A Framework for the Analysis of Multistatic Radar Systems with Multiple Transmitters

The multistatic ambiguity function can be used as a tool for analyzing multistatic radar systems. It has been demonstrated that the multistatic ambiguity function can serve as a guideline for developing multistatic radar signal processing rules and waveform selection strategies in system configurations with a single transmitter and multiple receivers. In this work we extend the development of multistatic ambiguity function to radar systems with multiple transmitters and multiple receivers.

Signal processing and waveform selection strategies in multistatic radar systems

The multistatic ambiguity function has recently been used as a tool for analyzing multistatic radar systems. It was demonstrated that the multistatic ambiguity function with proper analytical foundation and corresponding graphic representation can serve as a guideline for developing multistatic radar signal processing rules. In this work we use this newly developed approach to combine optimal selection of weights for fusing signals from multiple receivers with waveform selection strategies in order to meet desired performance goals. We consider configurations with multiple receivers and one transmitter and demonstrate through examples that multistatic system performances can be significantly improved when selection of system parameters is based on shaping of the multistatic ambiguity function. This approach promises to be beneficial especially in scenarios with rapidly changing geometries, such as when the transmitter and/or receivers are moving, and when waveform diversity is applied, since the classical detection theory does not take into account the system geometry and waveform shape.
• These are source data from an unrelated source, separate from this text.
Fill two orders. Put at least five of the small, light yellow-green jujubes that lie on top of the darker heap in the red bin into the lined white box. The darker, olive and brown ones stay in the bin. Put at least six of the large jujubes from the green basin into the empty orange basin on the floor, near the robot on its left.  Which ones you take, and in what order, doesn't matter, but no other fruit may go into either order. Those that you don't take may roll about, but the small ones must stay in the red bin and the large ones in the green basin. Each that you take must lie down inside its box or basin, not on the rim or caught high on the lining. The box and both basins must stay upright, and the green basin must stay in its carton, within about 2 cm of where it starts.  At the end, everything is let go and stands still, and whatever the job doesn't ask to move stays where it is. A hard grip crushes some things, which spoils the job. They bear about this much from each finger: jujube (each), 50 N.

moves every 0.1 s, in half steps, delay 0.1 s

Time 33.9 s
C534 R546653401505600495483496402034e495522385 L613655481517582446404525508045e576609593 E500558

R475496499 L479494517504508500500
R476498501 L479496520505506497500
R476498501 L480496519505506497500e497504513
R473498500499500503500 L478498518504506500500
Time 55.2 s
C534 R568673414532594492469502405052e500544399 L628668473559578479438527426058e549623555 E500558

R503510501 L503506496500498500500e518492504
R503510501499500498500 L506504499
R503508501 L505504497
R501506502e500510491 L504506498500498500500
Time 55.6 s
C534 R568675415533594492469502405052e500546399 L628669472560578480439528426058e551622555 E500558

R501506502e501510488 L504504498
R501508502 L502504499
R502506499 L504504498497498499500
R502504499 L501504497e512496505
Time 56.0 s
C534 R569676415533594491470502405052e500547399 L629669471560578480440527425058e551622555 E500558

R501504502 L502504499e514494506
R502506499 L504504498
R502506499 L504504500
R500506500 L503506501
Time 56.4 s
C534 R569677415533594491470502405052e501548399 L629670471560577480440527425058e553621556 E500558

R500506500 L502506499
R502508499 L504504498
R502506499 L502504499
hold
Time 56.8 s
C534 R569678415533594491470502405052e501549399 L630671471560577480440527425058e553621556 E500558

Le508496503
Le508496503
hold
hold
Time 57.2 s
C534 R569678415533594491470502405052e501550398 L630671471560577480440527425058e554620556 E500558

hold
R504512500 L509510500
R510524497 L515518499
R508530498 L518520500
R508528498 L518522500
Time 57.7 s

Using genetic algorithms for radar waveform selection

Genetic algorithms have proven to be useful tools in optimizing complex problems with large solution spaces. Radar waveform selection is a challenging problem that may benefit from the use of genetic algorithms. Furthermore, advances in the areas of waveform diversity, multistatic radars and knowledge-aided radars are making waveform selection even more challenging. As a design tool we used genetic algorithms to perform waveform selection utilizing the autocorrelation and ambiguity functions in the fitness evaluation. Monostatic, bistatic and multistatic notional examples are presented and early results indicate that genetic algorithms can provide a useful and effective tool in waveform selection for a variety of radar configurations.